Coronate L: Tolylene diisocyanate adduct of trimethylolpropane manufactured by Nippon Polyurethane, 75% by weight of active ingredient, isocyanate compound (C)
TETRAD-X: Epoxy compound manufactured by Mitsubishi Gas Chemical Co., Inc., trade name: TETRAD-X, chemical name: N, N, N ′, N′-tetraglycidyl-m-xylenediamine, active ingredient 100% by weight, epoxy compound KBM -403: Shin-Etsu Chemical Co., Ltd. silane compound, trade name: KBM-403, chemical name: 3-glycidoxypropyltrimethoxysilane, active ingredient 100 wt%, silane compound X-41-1053: Shin-Etsu Chemical Co., Ltd. Silane compound, trade name: X-41-1053, epoxy group-containing silicone alkoxy oligomer containing an epoxy group as an organic substituent as an organic substituent, 100% by weight of active ingredient, silane compound

  The pressure-sensitive adhesive compositions according to the embodiments and the examples have good coating properties even when the coating solution has a high solid content concentration, so that the coating property is good and the pot life of the coating solution is sufficiently long. Since the workability is excellent, it is possible to provide a pressure-sensitive adhesive composition in consideration of cost and environment. Furthermore, the optical film having the optical film pressure-sensitive adhesive according to the embodiment and the examples has good durability and suppresses white spots, and thus is used for display devices such as personal computers, televisions, and car navigation systems. It can be applied to optical films.

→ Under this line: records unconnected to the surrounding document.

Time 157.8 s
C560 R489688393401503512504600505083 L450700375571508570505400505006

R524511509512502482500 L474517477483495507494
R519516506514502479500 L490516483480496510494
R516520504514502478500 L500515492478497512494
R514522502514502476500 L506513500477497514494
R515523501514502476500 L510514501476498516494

  As mentioned above, although embodiment and the Example of this invention were described, embodiment described above and an Example do not limit the invention which concerns on a claim. In addition, it should be noted that not all the combinations of features described in the embodiments and examples are necessary for the means for solving the problems of the invention.

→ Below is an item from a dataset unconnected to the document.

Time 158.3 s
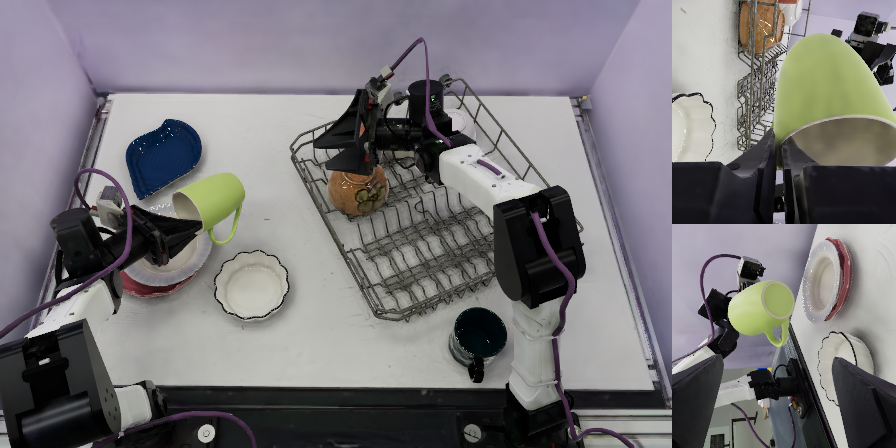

DESCRIPTION OF SYMBOLS 1 Protective film 2 Optical film material 3 Adhesive layer 4 Release sheet 5 Adhesive layer 6 Optical film material

21 Polarizing film 22 Reflecting layer

50 Liquid crystal layer 52 Substrate

Claims (8)

An acrylic copolymer (A) having a weight average molecular weight of from 400,000 to less than 900,000 containing 1% by weight to 4% by weight of a carboxyl group-containing monomer as a copolymer component;
The weight average molecular weight containing 0.1 to 4% by weight of a carboxyl group-containing monomer and 0.05 to 5% by weight of a hydroxyl group-containing monomer as a copolymer component is 400,000 to less than 900,000 Acrylic copolymer (B) of
Isocyanate compound (C) to be added in an amount of 5 to 30 parts by weight with respect to 100 parts by weight of the mixture of the acrylic copolymer (A) and the acrylic copolymer (B);
A pressure-sensitive adhesive composition comprising:   The pressure-sensitive adhesive composition according to claim 1, wherein the acrylic copolymer (A) and the acrylic copolymer (B) are contained in a weight ratio of 50/50 or more and 99/1 or less. The difference between the solubility parameter (SP _B) of the solubility parameter of the acrylic copolymer _(A) (SP A) and the acrylic copolymer (B), -0.5 to 0.5 The pressure-sensitive adhesive composition according to claim 1 or 2. The glass transition point of the acrylic copolymer _(A) (Tg A) and the relationship between the glass transition point of the acrylic copolymer (B) and (Tg _B) satisfies _Tg A <Tg _B Claim 1 4. The pressure-sensitive adhesive composition according to any one of 3 above.   The pressure-sensitive adhesive composition according to any one of claims 1 to 4, further comprising an epoxy compound or an aziridine compound.   The epoxy compound or the aziridine compound is added in an amount of 0.005 parts by weight or more and 0.05 parts by weight or less based on 100 parts by weight of the mixture of the acrylic copolymer (A) and the acrylic copolymer (B). The pressure-sensitive adhesive composition according to claim 5.   The optical film which has an adhesive layer formed from the adhesive composition of any one of Claims 1-6.   A liquid crystal display device comprising the optical film according to claim 7.